Lumpenproletariat is a term that was originally coined by Karl Marx to describe the layer of the working class that is unlikely ever to achieve class consciousness and is therefore lost to socially useful production, of no use to the revolutionary struggle, and perhaps even an impediment to the realization of a classless society. The word is derived from the German word Lumpenproletarier, "Lumpen" literally meaning "miscreant" as well as "rag". The Marxist Internet Archive writes that "[lumpenproletariat] identifies the class of outcast, degenerated and submerged elements that make up a section of the population of industrial centers" which include "beggars, prostitutes, gangsters, racketeers, swindlers, petty criminals, tramps, chronic unemployed or unemployables, persons who have been cast out by industry, and all sorts of declassed, degraded or degenerated elements."

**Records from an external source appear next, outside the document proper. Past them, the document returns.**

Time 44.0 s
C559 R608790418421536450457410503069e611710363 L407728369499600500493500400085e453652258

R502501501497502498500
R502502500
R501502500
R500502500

In The Eighteenth Brumaire of Louis Napoleon (1852), Marx gives this description of the lumpenproletariat:
In the Eighteenth Brumaire, Marx rhetorically describes the lumpenproletariat as a "class fraction" that constituted the political power base for Louis Bonaparte of France in 1848. In this sense, Marx argued that Bonaparte was able to place himself above the two main classes, the proletariat and bourgeoisie, by resorting to the "lumpenproletariat" as an apparently independent base of power, while in fact advancing the material interests of the "finance aristocracy".
For rhetorical purposes, Marx identifies Louis Napoleon himself as being like a member of the lumpenproletariat insofar as, being a member of the finance aristocracy, he has no direct interest in productive enterprises. This is a rhetorical flourish, however, which equates the lumpenproletariat, the rentier ('coupon clippers') class, and the apex of class society as equivalent members of the class of those with no role in useful production.